Рапорт квалифицировал происшествие как серьезное. Гриф «Особо серьезное» после проведения тщательного следствия был снят. Если бы положение было квалифицировано как угрожающее, в засвеченных подразделениях началась бы поголовная чистка.
Кроме того, Чистильщик докладывал о предпосылках перевербовки агента-перебежчика, к чему прикладывал выдержки его показаний, касающихся недавней неудачно проведенной Акции.
Чистильщик, в том числе ссылаясь на вновь поступившую информацию, настаивал на углублении операции «Эвакуация», для чего просил расширить список лиц, подлежащих жесткой проверке, вплоть до применения мер физического воздействия и специальных психо-тропных препаратов. Чистильщик продолжал подозревать утечку информации через перевербованного или внедренного в средний командный состав агента. Чистильщик не верил в случайный провал Акции.
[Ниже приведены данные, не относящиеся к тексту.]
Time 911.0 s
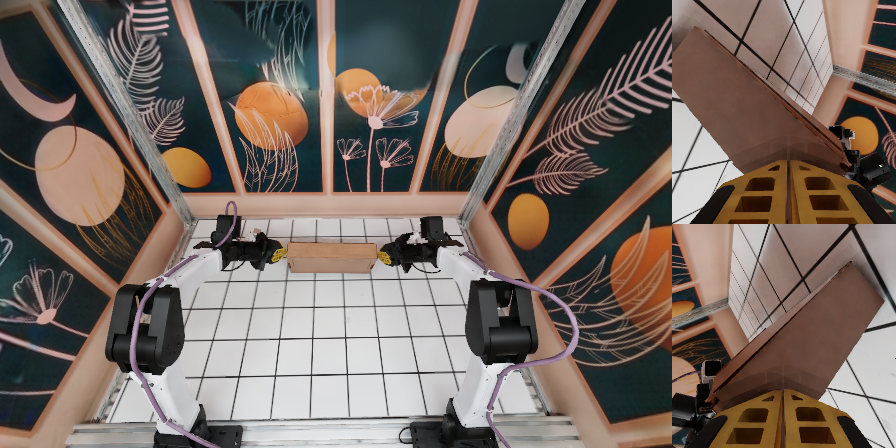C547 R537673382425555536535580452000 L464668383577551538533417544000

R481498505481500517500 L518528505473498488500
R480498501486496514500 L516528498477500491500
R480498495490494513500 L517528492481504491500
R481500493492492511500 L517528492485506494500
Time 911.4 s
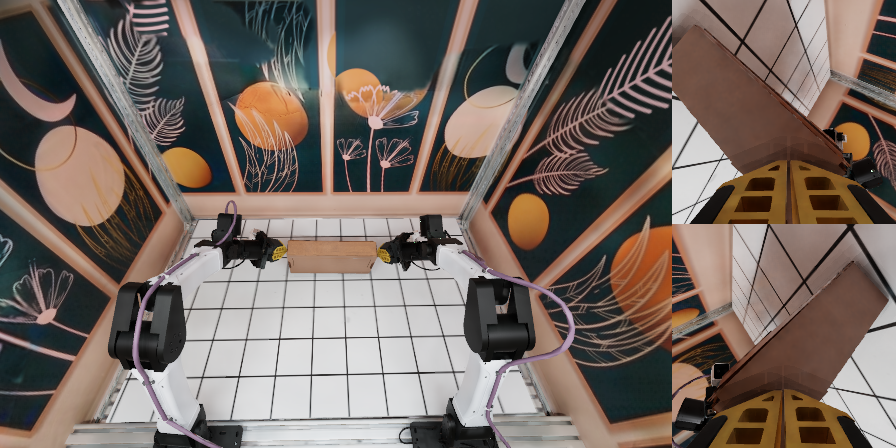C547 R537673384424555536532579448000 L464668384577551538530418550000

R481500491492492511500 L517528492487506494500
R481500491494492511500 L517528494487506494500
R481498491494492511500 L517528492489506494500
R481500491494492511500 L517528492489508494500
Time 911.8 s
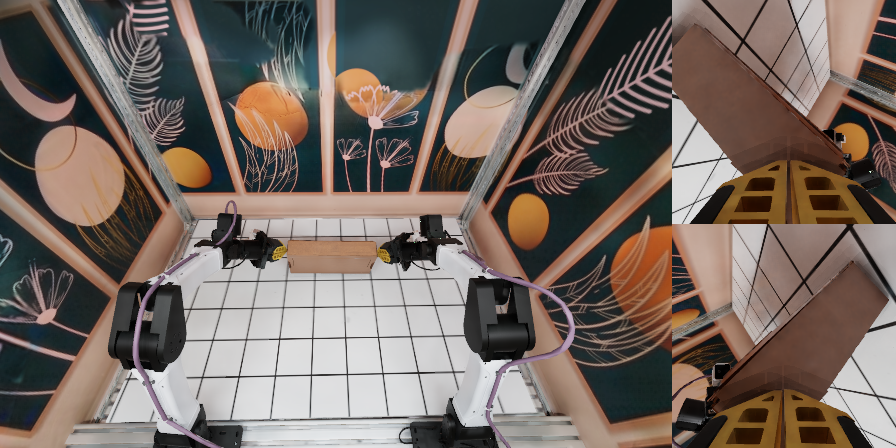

Если не прятаться за расплывчатые, казенные формулировки, Чистильщик требовал новые головы. Обычно после применения физических мер или «сыворотки правды» последственного в живых не оставляли. Прошедший через ад допросов с пристрастием уже не мог считаться своим. Он неизбежно затаивал злость и обиду на бывших соратников и тем был потенциально опасен. В первую очередь Делу. Он признавался опасным, даже если продолжал служить верой и правдой. Он был опасен уже, одним тем, что мог быть опасен!
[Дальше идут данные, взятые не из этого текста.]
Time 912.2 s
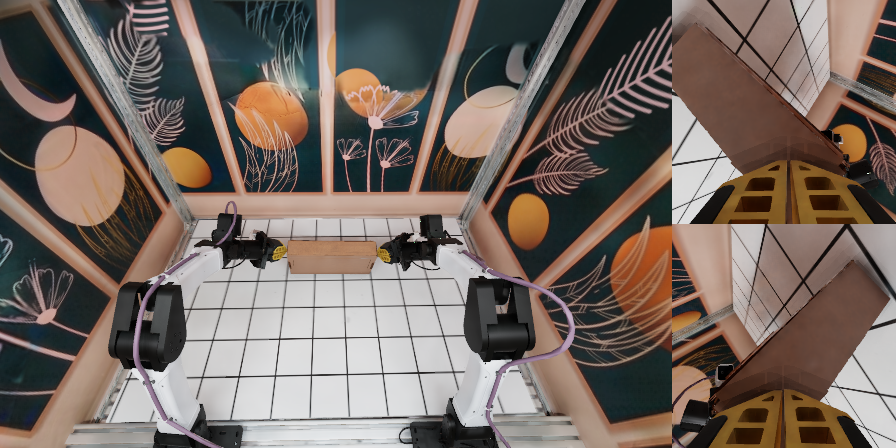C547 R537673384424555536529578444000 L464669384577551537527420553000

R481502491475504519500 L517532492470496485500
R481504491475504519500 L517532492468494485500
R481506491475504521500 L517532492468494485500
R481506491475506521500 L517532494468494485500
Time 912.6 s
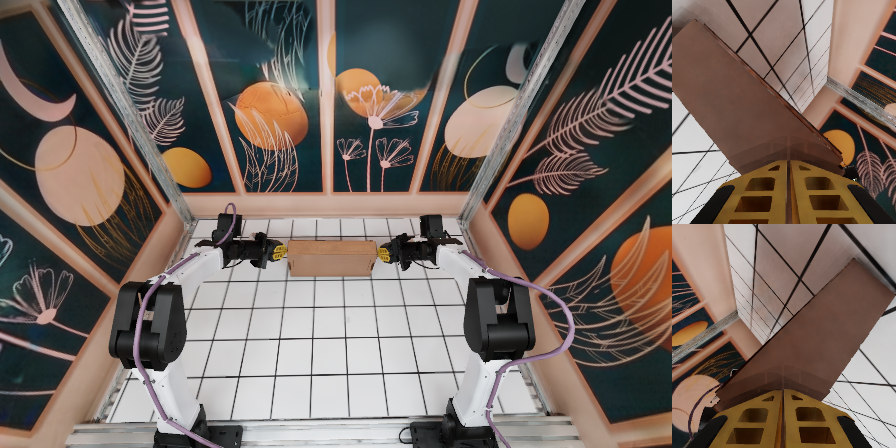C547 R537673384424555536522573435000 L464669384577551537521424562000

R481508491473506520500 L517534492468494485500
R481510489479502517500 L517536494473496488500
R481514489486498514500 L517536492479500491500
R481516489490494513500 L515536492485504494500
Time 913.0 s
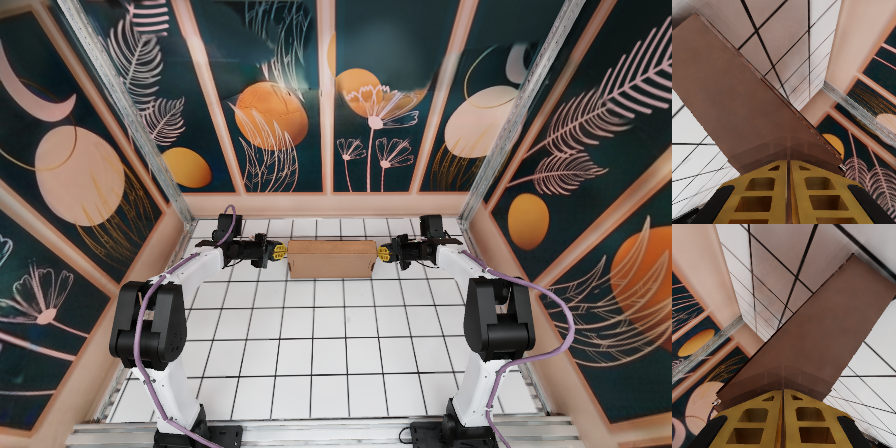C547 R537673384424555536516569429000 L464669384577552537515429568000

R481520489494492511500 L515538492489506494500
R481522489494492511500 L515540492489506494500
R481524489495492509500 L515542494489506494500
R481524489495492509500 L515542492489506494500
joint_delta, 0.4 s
Координатор отчеркнул три фамилии. Этих людей он знал очень хорошо. Но других он знал еще лучше. Он не хотел зла ни тем, ни другим, но он не мог нарушать правил игры, в которой он тоже был не более чем пешкой. Координатор отдал своих друзей, потому что иначе поступить не мог. Потому что, выкорчевывая лес, невозможно думать о судьбе каждой отлетевшей от лезвия топора щепки.
В другой бумаге он отчеркнул фамилию Чистильщика и поставил подле нее вопросительный знак.
— Выходите!
Меня вытолкнули в полутемный коридор, предварительно пристегнув наручниками к здоровенному, под два метра, верзиле-охраннику, облаченному в скрытого ношения бронежилет. Да, такого далеко на себе не утащишь. Если это и есть забота о моем спасении, то большое спасибо спасителю, что он не пристегнул меня к африканскому слону.
— Топай.
С боков встало еще несколько с недвусмысленно засунутыми в карманы руками человек.
Поворот, еще поворот, темный тамбур и сразу дверца машины. «Волга», правда с бронированными стеклами и хитрыми замками, но в принципе самая обыкновенная легковуха. Не какая-нибудь, замаскированная под бензовоз или бетономешалку, а внутри больше похожая на банковский сейф, чем на средство передвижения, спецмашина.